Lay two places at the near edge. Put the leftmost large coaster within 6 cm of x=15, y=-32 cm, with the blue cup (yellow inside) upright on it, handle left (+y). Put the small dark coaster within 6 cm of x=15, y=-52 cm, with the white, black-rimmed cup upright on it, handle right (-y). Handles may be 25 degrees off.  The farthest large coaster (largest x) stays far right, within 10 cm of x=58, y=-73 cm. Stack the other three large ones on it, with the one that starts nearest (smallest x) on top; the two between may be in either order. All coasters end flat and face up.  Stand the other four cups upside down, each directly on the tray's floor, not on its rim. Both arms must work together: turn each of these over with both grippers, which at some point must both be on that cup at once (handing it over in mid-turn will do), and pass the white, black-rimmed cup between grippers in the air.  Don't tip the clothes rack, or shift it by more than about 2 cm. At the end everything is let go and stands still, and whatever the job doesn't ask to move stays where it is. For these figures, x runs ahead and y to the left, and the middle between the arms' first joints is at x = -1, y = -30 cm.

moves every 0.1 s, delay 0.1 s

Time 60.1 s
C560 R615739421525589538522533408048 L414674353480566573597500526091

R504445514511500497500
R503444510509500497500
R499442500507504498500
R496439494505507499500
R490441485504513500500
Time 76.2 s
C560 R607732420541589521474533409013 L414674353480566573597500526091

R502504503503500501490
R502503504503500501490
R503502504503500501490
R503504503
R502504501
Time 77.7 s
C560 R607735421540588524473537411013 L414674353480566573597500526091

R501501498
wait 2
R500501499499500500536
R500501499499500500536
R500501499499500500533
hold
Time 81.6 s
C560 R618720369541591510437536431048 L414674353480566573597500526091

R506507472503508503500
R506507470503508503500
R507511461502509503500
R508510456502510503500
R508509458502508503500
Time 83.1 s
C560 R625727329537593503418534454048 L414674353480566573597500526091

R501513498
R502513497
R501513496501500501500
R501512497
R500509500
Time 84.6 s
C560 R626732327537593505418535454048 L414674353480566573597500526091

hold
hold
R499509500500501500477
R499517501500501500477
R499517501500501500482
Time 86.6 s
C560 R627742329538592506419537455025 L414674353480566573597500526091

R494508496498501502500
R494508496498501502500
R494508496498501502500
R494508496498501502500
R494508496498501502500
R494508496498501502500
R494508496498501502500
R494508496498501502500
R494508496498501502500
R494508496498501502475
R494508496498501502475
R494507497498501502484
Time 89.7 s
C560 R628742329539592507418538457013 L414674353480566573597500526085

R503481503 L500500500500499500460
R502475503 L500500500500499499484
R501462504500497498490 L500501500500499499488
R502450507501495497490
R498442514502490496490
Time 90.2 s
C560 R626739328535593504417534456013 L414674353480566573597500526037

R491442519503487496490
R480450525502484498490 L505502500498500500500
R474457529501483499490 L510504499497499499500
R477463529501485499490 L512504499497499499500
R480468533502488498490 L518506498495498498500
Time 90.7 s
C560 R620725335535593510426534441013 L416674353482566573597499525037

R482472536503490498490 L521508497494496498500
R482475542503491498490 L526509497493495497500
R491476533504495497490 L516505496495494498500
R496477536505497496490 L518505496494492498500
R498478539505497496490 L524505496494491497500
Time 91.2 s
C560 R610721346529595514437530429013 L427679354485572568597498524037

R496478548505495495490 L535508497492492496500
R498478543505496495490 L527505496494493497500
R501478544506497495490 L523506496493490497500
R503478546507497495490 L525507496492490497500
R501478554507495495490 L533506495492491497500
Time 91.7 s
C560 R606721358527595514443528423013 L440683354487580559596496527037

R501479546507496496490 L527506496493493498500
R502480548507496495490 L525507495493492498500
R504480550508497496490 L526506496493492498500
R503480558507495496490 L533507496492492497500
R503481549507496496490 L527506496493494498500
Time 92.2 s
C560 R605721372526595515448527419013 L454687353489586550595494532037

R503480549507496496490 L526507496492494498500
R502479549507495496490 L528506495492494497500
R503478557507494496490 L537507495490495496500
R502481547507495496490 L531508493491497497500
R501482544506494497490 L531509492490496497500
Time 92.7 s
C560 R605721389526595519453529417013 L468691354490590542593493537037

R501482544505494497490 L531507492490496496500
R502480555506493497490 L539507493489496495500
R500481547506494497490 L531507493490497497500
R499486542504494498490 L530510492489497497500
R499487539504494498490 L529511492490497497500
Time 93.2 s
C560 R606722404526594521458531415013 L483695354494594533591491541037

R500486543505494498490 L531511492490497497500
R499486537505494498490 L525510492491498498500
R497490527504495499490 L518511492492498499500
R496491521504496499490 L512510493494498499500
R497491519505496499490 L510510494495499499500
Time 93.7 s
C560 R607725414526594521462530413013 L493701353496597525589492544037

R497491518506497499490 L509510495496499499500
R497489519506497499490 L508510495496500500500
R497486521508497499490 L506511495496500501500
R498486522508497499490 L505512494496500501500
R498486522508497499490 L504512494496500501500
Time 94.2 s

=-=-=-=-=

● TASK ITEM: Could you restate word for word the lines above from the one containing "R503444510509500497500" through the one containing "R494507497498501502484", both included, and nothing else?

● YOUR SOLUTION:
R503444510509500497500
R499442500507504498500
R496439494505507499500
R490441485504513500500
Time 76.2 s
C560 R607732420541589521474533409013 L414674353480566573597500526091

R502504503503500501490
R502503504503500501490
R503502504503500501490
R503504503
R502504501
Time 77.7 s
C560 R607735421540588524473537411013 L414674353480566573597500526091

R501501498
wait 2
R500501499499500500536
R500501499499500500536
R500501499499500500533
hold
Time 81.6 s
C560 R618720369541591510437536431048 L414674353480566573597500526091

R506507472503508503500
R506507470503508503500
R507511461502509503500
R508510456502510503500
R508509458502508503500
Time 83.1 s
C560 R625727329537593503418534454048 L414674353480566573597500526091

R501513498
R502513497
R501513496501500501500
R501512497
R500509500
Time 84.6 s
C560 R626732327537593505418535454048 L414674353480566573597500526091

hold
hold
R499509500500501500477
R499517501500501500477
R499517501500501500482
Time 86.6 s
C560 R627742329538592506419537455025 L414674353480566573597500526091

R494508496498501502500
R494508496498501502500
R494508496498501502500
R494508496498501502500
R494508496498501502500
R494508496498501502500
R494508496498501502500
R494508496498501502500
R494508496498501502500
R494508496498501502475
R494508496498501502475
R494507497498501502484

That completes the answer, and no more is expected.